Âgée de 32 ans, Christina a grandi à Chypre, où elle a été immergée dès son plus jeune âge dans le régime méditerranéen. Autodidacte en cuisine, elle a appris à préparer des plats végétaliens, une approche alimentaire reconnue pour ses bénéfices pour la santé, notamment la prévention des maladies cardiovasculaires et l'amélioration de la santé intestinale.
Ce régime met en avant des sources de protéines végétales telles que les légumineuses, les haricots et les lentilles. Ces aliments, accessibles financièrement et riches en nutriments, permettent de répondre aux besoins en protéines sans frais excessifs ou suppléments. "On n’a pas besoin de se ruiner pour bien manger !", souligne Christina.
Aujourd'hui, cette chef veille à inclure quotidiennement des sources substantielles de protéines dans son alimentation, telles que le tofu ou les haricots, tout en ajoutant des petites touches, comme des graines ou du tahini, pour varier les plaisirs. Voici trois de ses recommandations pour consommer davantage de protéines végétales tout en préservant le goût.
des légumineuses à portée de main
Les légumineuses, comme les pois chiches, les haricots de Lima et les lentilles, sont non seulement riches en protéines, mais également en fibres, contenant toutes au moins 8 g de protéines pour 100 g.
Christina recommande de conserver des légumineuses précuites dans ses placards, qui peuvent facilement s’incorporer dans divers plats. "Si vous préparez une soupe, pourquoi ne pas y ajouter des haricots ? Ou encore, des pois chiches pour votre salade ?" C'est une méthode simple pour enrichir votre alimentation sans effort.

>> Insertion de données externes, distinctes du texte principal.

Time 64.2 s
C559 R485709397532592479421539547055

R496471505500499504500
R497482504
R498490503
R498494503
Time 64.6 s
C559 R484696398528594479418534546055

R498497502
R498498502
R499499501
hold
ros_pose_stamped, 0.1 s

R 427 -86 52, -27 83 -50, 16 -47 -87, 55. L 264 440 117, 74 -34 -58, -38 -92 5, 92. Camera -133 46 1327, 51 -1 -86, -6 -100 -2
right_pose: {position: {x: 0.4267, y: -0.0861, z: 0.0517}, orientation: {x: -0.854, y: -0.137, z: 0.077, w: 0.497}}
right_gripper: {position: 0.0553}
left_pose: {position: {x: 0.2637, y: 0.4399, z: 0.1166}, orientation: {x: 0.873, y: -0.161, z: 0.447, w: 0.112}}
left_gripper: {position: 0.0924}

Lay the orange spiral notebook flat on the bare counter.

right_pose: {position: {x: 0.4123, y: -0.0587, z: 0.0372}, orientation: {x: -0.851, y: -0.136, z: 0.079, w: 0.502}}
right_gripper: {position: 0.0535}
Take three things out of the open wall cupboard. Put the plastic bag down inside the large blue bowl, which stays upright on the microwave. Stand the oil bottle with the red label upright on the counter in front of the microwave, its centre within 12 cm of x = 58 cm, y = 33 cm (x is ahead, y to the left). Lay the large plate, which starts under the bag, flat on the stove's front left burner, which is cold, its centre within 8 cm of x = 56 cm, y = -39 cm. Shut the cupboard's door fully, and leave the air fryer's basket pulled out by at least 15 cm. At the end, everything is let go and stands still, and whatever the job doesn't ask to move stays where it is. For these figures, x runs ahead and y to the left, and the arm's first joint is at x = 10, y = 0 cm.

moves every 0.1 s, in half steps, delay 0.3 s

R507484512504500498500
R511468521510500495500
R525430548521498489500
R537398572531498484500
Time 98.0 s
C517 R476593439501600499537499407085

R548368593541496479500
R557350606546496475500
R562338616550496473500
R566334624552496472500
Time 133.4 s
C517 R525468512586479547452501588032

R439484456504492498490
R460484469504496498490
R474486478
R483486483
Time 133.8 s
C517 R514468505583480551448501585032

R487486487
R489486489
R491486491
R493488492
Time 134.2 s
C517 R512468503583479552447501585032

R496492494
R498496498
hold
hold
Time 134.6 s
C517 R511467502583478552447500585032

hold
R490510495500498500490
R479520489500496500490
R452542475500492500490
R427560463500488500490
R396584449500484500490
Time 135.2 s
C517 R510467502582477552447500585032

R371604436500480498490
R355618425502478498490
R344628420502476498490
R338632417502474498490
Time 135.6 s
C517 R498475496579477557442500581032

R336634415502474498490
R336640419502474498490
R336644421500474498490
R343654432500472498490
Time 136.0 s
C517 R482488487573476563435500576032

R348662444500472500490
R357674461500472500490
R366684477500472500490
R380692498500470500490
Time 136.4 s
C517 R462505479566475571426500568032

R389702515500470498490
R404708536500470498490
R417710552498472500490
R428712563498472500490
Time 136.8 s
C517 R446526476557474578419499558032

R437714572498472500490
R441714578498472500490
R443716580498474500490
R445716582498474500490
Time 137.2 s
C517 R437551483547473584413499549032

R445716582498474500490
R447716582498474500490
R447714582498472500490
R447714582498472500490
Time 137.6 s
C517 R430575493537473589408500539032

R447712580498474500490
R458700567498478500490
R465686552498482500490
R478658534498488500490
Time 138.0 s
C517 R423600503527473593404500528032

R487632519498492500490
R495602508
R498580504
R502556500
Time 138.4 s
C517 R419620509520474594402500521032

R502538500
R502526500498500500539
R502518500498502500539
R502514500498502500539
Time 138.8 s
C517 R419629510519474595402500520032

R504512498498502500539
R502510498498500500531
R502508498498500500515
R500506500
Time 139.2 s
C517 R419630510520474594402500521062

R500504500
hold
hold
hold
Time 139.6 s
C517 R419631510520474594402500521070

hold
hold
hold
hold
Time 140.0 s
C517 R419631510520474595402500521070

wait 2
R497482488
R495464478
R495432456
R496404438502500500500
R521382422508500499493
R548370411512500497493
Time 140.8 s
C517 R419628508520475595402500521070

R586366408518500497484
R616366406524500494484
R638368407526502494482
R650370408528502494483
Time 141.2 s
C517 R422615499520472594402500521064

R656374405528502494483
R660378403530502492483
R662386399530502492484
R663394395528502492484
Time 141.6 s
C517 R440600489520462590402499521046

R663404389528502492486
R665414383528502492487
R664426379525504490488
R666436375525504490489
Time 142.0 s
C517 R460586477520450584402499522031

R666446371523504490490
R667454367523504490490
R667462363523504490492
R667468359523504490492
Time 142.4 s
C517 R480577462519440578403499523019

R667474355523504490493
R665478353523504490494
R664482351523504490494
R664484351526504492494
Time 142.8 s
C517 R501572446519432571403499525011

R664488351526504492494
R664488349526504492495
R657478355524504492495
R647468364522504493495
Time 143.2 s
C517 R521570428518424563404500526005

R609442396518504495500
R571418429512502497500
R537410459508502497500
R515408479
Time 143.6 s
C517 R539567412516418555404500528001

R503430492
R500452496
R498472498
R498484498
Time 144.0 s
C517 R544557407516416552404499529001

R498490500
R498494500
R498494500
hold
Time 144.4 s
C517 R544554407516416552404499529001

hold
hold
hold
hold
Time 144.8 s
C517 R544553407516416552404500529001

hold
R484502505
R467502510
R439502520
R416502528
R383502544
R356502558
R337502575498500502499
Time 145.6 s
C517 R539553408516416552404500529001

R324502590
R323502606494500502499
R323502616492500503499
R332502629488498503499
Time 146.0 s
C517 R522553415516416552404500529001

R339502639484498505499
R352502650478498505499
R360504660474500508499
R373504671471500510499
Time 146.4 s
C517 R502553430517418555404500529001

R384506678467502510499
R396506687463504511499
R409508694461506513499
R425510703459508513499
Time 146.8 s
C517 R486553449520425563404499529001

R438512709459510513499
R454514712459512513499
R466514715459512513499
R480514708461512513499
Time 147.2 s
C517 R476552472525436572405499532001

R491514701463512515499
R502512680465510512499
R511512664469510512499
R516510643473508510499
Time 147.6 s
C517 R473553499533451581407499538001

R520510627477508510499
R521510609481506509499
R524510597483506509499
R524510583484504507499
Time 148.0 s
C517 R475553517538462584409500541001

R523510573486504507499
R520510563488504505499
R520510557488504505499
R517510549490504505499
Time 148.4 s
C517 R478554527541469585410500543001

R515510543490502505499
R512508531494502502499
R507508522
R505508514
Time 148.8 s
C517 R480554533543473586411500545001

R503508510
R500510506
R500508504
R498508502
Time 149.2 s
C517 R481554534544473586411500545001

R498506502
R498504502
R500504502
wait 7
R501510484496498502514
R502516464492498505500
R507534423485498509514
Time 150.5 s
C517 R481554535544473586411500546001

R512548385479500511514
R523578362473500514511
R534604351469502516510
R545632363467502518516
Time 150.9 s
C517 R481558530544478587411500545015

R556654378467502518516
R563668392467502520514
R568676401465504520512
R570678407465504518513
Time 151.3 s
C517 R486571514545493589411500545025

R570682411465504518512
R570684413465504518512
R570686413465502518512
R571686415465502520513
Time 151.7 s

le tofu sous toutes ses formes
Souvent perçu comme fade, le tofu est en réalité un ingrédient extrêmement polyvalent. "C’est un ingrédient facile à apprêter, qui peut être rôti, sauté ou frit," affirme Christina.
Le tofu soyeux, plus doux, se mixe aisément pour des sauces et vinaigrettes délicieuses. Quant au tofu ferme, il peut être émietté et assaisonné avec du sel et du jus de citron, apportant une alternative savoureuse à la feta dans les salades. "C'est une manière amusante d’intégrer plus de protéines !" déclare-t-elle.
saupoudrez vos plats de levure
La levure nutritionnelle, une levure inactive, se distingue de celle utilisée pour la boulangerie. Dotée d'une saveur umami proche du fromage, elle est devenue une favorite parmi les végétaliens. D'une simple cuillère à café, elle peut offrir environ trois grammes de protéines.
Christina en garde toujours à portée de main et la considère comme un assaisonnement enrichissant. "Vous pouvez même en saupoudrer sur vos pâtes !" recommande-t-elle, une astuce simple pour augmenter son apport protéique.